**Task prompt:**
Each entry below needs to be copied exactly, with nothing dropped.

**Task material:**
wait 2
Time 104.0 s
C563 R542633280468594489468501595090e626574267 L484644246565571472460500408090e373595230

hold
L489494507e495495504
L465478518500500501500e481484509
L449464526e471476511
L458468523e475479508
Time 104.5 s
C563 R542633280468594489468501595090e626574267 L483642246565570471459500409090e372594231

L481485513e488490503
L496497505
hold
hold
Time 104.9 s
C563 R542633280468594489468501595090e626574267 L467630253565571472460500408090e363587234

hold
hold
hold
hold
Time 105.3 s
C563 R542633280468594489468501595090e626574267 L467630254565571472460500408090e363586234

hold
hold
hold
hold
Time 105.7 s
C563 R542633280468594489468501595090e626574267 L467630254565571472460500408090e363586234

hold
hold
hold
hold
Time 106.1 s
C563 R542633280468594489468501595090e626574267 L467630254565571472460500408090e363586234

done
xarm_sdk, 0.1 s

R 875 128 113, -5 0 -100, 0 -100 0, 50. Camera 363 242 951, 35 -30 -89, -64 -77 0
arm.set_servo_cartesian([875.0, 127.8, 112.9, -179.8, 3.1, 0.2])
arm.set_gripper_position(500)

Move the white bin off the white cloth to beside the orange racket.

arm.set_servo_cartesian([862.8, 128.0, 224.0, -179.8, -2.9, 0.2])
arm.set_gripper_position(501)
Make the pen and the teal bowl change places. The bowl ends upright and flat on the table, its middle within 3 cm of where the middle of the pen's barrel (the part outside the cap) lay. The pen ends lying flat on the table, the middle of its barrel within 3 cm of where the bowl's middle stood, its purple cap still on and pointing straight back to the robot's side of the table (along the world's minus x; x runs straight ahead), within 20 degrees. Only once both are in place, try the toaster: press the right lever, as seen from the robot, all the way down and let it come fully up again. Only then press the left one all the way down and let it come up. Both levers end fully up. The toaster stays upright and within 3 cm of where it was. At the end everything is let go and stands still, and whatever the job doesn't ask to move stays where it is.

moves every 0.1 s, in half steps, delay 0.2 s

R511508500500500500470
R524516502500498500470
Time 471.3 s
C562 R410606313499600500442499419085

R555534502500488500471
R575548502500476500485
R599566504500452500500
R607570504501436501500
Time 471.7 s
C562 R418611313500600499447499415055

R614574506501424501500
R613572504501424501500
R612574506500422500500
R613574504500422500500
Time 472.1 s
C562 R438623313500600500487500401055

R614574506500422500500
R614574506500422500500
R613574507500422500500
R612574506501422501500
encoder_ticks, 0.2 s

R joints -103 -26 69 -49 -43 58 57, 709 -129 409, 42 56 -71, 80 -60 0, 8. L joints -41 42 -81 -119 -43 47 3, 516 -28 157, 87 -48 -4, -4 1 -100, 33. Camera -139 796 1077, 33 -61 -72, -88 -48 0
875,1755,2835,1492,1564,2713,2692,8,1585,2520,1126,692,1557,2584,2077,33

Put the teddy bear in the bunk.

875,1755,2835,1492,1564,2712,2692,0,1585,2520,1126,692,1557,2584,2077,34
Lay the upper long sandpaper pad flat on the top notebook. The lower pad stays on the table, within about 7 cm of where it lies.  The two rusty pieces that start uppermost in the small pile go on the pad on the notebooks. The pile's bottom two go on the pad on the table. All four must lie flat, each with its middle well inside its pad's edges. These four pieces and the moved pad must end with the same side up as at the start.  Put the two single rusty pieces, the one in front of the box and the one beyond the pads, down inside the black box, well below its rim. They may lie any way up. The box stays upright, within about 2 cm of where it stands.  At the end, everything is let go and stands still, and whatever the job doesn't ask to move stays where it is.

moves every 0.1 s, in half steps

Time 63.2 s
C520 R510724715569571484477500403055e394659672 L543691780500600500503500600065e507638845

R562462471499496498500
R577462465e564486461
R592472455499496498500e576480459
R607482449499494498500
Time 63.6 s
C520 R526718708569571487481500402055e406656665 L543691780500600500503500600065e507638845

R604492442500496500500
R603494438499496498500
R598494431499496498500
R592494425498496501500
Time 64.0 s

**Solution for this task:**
wait 2
Time 104.0 s
C563 R542633280468594489468501595090e626574267 L484644246565571472460500408090e373595230

hold
L489494507e495495504
L465478518500500501500e481484509
L449464526e471476511
L458468523e475479508
Time 104.5 s
C563 R542633280468594489468501595090e626574267 L483642246565570471459500409090e372594231

L481485513e488490503
L496497505
hold
hold
Time 104.9 s
C563 R542633280468594489468501595090e626574267 L467630253565571472460500408090e363587234

hold
hold
hold
hold
Time 105.3 s
C563 R542633280468594489468501595090e626574267 L467630254565571472460500408090e363586234

hold
hold
hold
hold
Time 105.7 s
C563 R542633280468594489468501595090e626574267 L467630254565571472460500408090e363586234

hold
hold
hold
hold
Time 106.1 s
C563 R542633280468594489468501595090e626574267 L467630254565571472460500408090e363586234

done
xarm_sdk, 0.1 s

R 875 128 113, -5 0 -100, 0 -100 0, 50. Camera 363 242 951, 35 -30 -89, -64 -77 0
arm.set_servo_cartesian([875.0, 127.8, 112.9, -179.8, 3.1, 0.2])
arm.set_gripper_position(500)

Move the white bin off the white cloth to beside the orange racket.

arm.set_servo_cartesian([862.8, 128.0, 224.0, -179.8, -2.9, 0.2])
arm.set_gripper_position(501)
Make the pen and the teal bowl change places. The bowl ends upright and flat on the table, its middle within 3 cm of where the middle of the pen's barrel (the part outside the cap) lay. The pen ends lying flat on the table, the middle of its barrel within 3 cm of where the bowl's middle stood, its purple cap still on and pointing straight back to the robot's side of the table (along the world's minus x; x runs straight ahead), within 20 degrees. Only once both are in place, try the toaster: press the right lever, as seen from the robot, all the way down and let it come fully up again. Only then press the left one all the way down and let it come up. Both levers end fully up. The toaster stays upright and within 3 cm of where it was. At the end everything is let go and stands still, and whatever the job doesn't ask to move stays where it is.

moves every 0.1 s, in half steps, delay 0.2 s

R511508500500500500470
R524516502500498500470
Time 471.3 s
C562 R410606313499600500442499419085

R555534502500488500471
R575548502500476500485
R599566504500452500500
R607570504501436501500
Time 471.7 s
C562 R418611313500600499447499415055

R614574506501424501500
R613572504501424501500
R612574506500422500500
R613574504500422500500
Time 472.1 s
C562 R438623313500600500487500401055

R614574506500422500500
R614574506500422500500
R613574507500422500500
R612574506501422501500
encoder_ticks, 0.2 s

R joints -103 -26 69 -49 -43 58 57, 709 -129 409, 42 56 -71, 80 -60 0, 8. L joints -41 42 -81 -119 -43 47 3, 516 -28 157, 87 -48 -4, -4 1 -100, 33. Camera -139 796 1077, 33 -61 -72, -88 -48 0
875,1755,2835,1492,1564,2713,2692,8,1585,2520,1126,692,1557,2584,2077,33

Put the teddy bear in the bunk.

875,1755,2835,1492,1564,2712,2692,0,1585,2520,1126,692,1557,2584,2077,34
Lay the upper long sandpaper pad flat on the top notebook. The lower pad stays on the table, within about 7 cm of where it lies.  The two rusty pieces that start uppermost in the small pile go on the pad on the notebooks. The pile's bottom two go on the pad on the table. All four must lie flat, each with its middle well inside its pad's edges. These four pieces and the moved pad must end with the same side up as at the start.  Put the two single rusty pieces, the one in front of the box and the one beyond the pads, down inside the black box, well below its rim. They may lie any way up. The box stays upright, within about 2 cm of where it stands.  At the end, everything is let go and stands still, and whatever the job doesn't ask to move stays where it is.

moves every 0.1 s, in half steps

Time 63.2 s
C520 R510724715569571484477500403055e394659672 L543691780500600500503500600065e507638845

R562462471499496498500
R577462465e564486461
R592472455499496498500e576480459
R607482449499494498500
Time 63.6 s
C520 R526718708569571487481500402055e406656665 L543691780500600500503500600065e507638845

R604492442500496500500
R603494438499496498500
R598494431499496498500
R592494425498496501500
Time 64.0 s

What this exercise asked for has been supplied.